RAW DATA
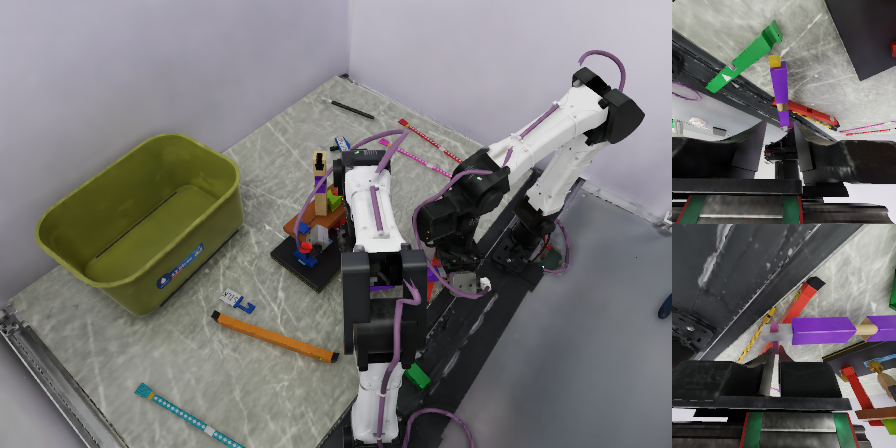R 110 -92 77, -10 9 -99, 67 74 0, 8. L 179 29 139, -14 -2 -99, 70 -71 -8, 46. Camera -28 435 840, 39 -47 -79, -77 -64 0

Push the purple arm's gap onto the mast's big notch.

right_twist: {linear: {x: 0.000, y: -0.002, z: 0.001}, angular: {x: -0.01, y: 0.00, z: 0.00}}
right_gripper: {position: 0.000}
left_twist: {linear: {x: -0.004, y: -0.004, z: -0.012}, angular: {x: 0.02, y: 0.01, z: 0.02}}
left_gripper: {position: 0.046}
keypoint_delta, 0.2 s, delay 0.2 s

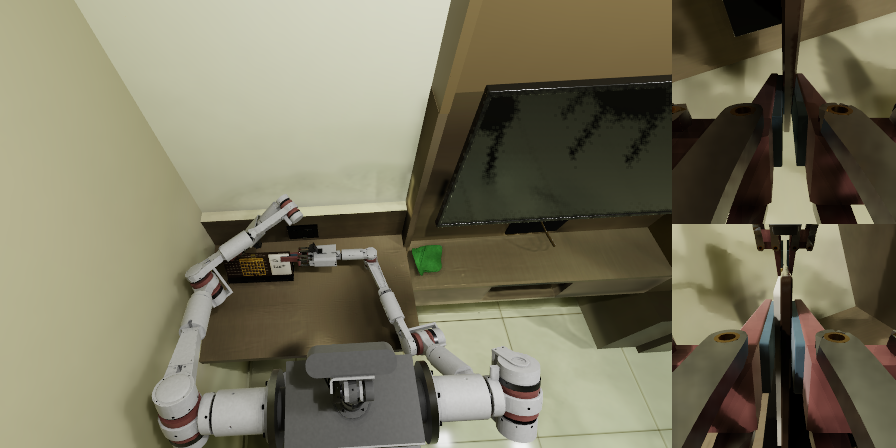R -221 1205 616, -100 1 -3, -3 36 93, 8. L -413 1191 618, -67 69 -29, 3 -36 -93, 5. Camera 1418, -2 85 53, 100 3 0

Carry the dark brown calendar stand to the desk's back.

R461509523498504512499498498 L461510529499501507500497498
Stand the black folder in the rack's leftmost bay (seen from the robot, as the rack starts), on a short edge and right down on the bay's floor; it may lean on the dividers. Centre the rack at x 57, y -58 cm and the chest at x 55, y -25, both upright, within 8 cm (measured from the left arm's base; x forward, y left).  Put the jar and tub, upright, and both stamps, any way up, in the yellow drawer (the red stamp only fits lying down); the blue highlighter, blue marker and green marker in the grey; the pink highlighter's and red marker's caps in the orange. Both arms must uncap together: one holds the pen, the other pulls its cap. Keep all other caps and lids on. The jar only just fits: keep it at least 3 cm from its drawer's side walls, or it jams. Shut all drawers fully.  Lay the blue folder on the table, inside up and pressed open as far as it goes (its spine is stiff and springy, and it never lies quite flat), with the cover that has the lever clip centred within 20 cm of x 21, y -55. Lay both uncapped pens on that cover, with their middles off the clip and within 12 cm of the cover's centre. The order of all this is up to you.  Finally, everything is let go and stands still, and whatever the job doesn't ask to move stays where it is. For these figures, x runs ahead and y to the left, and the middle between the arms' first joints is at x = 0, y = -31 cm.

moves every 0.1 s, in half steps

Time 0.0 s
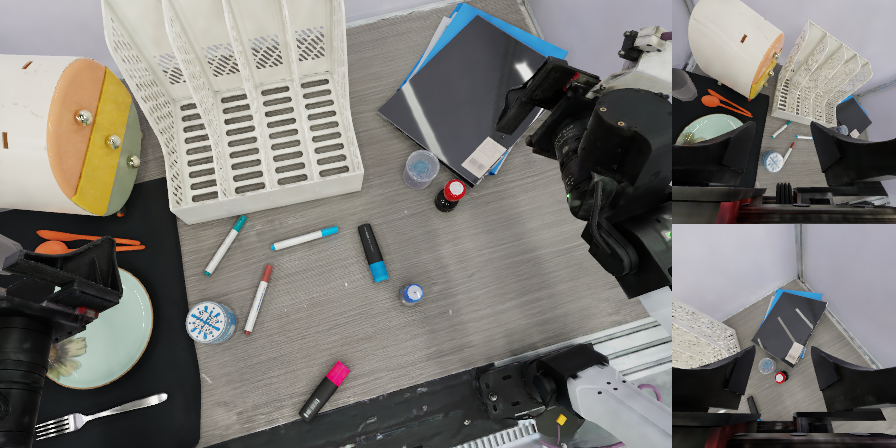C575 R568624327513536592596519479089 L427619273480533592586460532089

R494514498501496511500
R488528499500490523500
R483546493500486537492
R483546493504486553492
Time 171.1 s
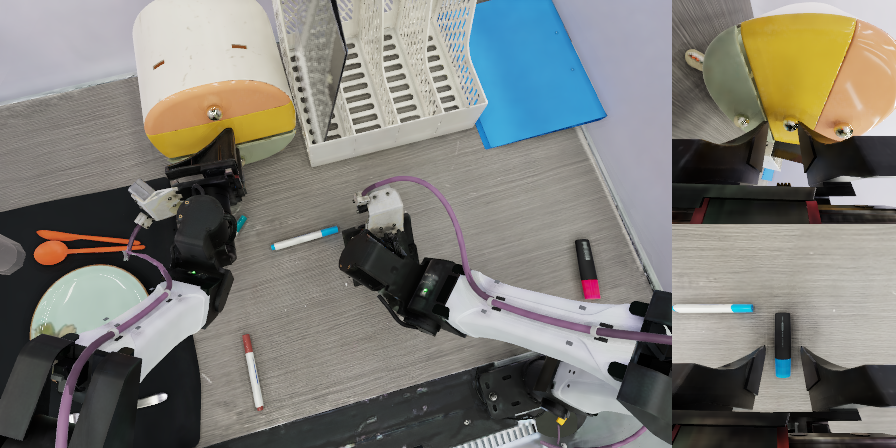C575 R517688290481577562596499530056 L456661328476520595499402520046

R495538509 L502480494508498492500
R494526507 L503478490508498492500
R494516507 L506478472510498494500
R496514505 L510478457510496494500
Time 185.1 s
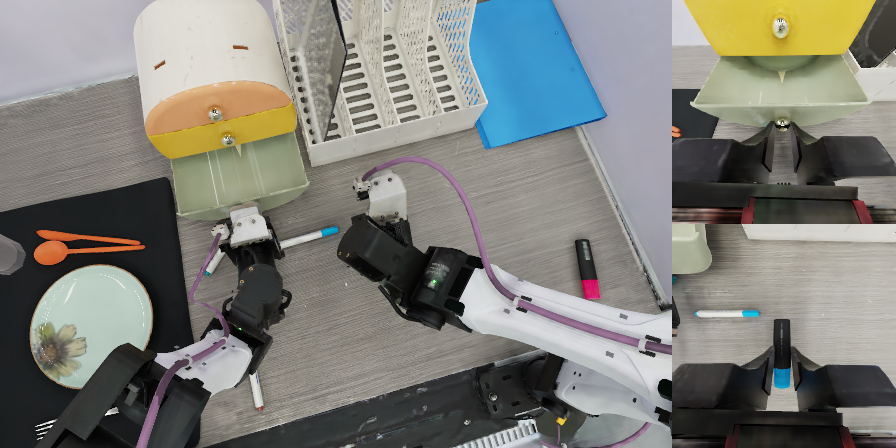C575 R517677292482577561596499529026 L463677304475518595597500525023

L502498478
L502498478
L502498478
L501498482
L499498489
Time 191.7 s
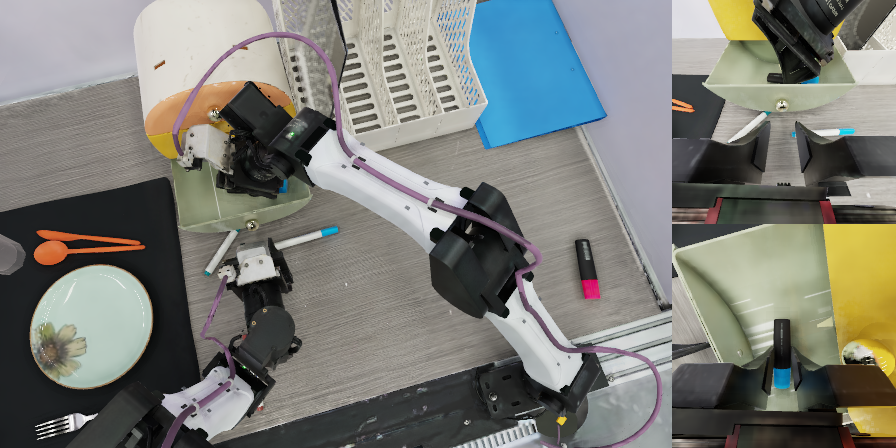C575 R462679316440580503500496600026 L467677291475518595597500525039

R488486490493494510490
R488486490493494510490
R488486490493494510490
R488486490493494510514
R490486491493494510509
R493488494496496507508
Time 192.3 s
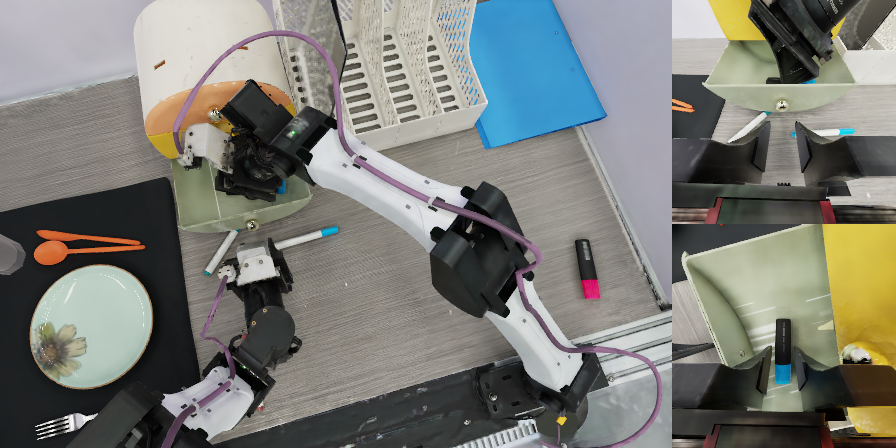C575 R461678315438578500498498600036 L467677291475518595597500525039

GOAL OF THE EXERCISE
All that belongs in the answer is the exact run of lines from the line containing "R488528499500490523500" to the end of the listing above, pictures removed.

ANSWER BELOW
R488528499500490523500
R483546493500486537492
R483546493504486553492
Time 171.1 s
C575 R517688290481577562596499530056 L456661328476520595499402520046

R495538509 L502480494508498492500
R494526507 L503478490508498492500
R494516507 L506478472510498494500
R496514505 L510478457510496494500
Time 185.1 s
C575 R517677292482577561596499529026 L463677304475518595597500525023

L502498478
L502498478
L502498478
L501498482
L499498489
Time 191.7 s
C575 R462679316440580503500496600026 L467677291475518595597500525039

R488486490493494510490
R488486490493494510490
R488486490493494510490
R488486490493494510514
R490486491493494510509
R493488494496496507508
Time 192.3 s
C575 R461678315438578500498498600036 L467677291475518595597500525039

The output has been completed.